Lembrar – e pesquisar – para não repetir

A historiadora e pesquisadora Ana Beatriz Oliveira. Foto: Adriana Medeiros.

Uma provocação de Ana Beatriz ao final de sua apresentação destacou a importância de jogar luz sobre este período da história brasileira. “Temos, na Universidade Federal Rural do Estado do Rio de Janeiro, um prédio principal tomado de placas, de fora a fora. Ali há placas das turmas de agronomia, medicina veterinária, todas as turmas que se formaram. Não há uma única placa que sinalize que houve tortura e perseguição dentro do núcleo universitário. Nada que faça essa sinalização. Essa história não está colocada. O caminho por justiça, verdade e memória é muito longo. Ainda não há uma produção temática grande sobre a educação na ditadura militar, principalmente sobre a Rural, um dos maiores campus da América Latina. Não temos essa memória colocada dentro da universidade”, finalizou Ana Beatriz.

Foi no mesmo sentido, de incentivar o aprofundamento das pesquisas sobre o período, que Igor lembrou que toda a massa documental encontrada por ele em sua pesquisa está depositada no Centro de Memória da Rural: “É uma mensagem dentro da garrafa para que futuros especialistas de história, direito ou comunicação possam trabalhar esse material, que passa pelo restante dos anos 1960, pelos anos 1970 e 1980. Aí sim, teremos uma ideia mais completa da história dos absurdos que aconteceram na Rural durante aqueles anos”.

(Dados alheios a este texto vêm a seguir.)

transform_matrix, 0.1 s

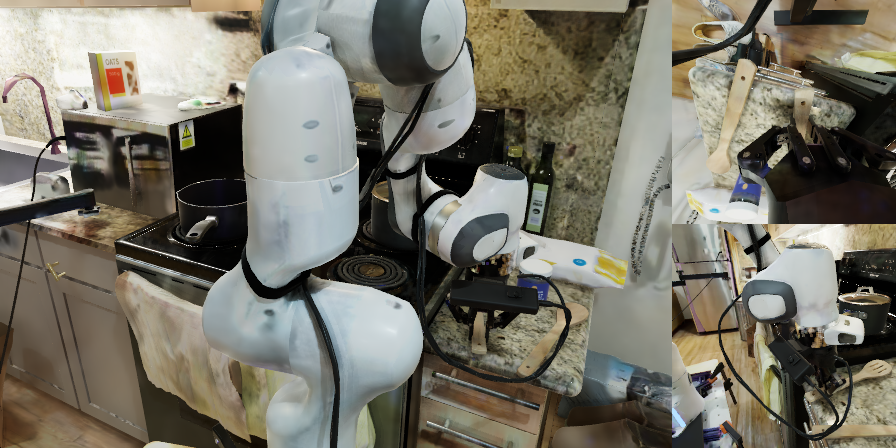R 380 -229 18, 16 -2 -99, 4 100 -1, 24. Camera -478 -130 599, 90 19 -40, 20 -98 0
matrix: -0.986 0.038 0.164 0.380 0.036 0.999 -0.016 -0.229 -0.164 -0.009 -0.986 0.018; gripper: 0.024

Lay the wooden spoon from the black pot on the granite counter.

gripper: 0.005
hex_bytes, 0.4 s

Respondendo aos agradecimentos ao Senge RJ e ao Fórum dos Engenheiros Agrônomos e Agrônomas do Rio de Janeiro pela realização do evento, Jorge Antônio destacou que o Senge RJ, um sindicato com uma história de lutas pela democracia, que teve um papel ativo no período de redemocratização, não poderia deixar de divulgar a descoberta dos documentos. “É importante dar voz a todos e todas que viveram aquele período. Eles são muito importantes neste momento em que voltamos a sofrer impactos diretos daquele mesmo discurso extremista e excludente. Essas histórias não podem ser esquecidas. Precisam ecoar entre os jovens, porque precisamos de renovação, e aproximar as pessoas da política. Porque é quando elas se afastam que esse tipo de coisa acontece”, finalizou o diretor, que deverá levar o evento para a UFRRJ nos próximos meses.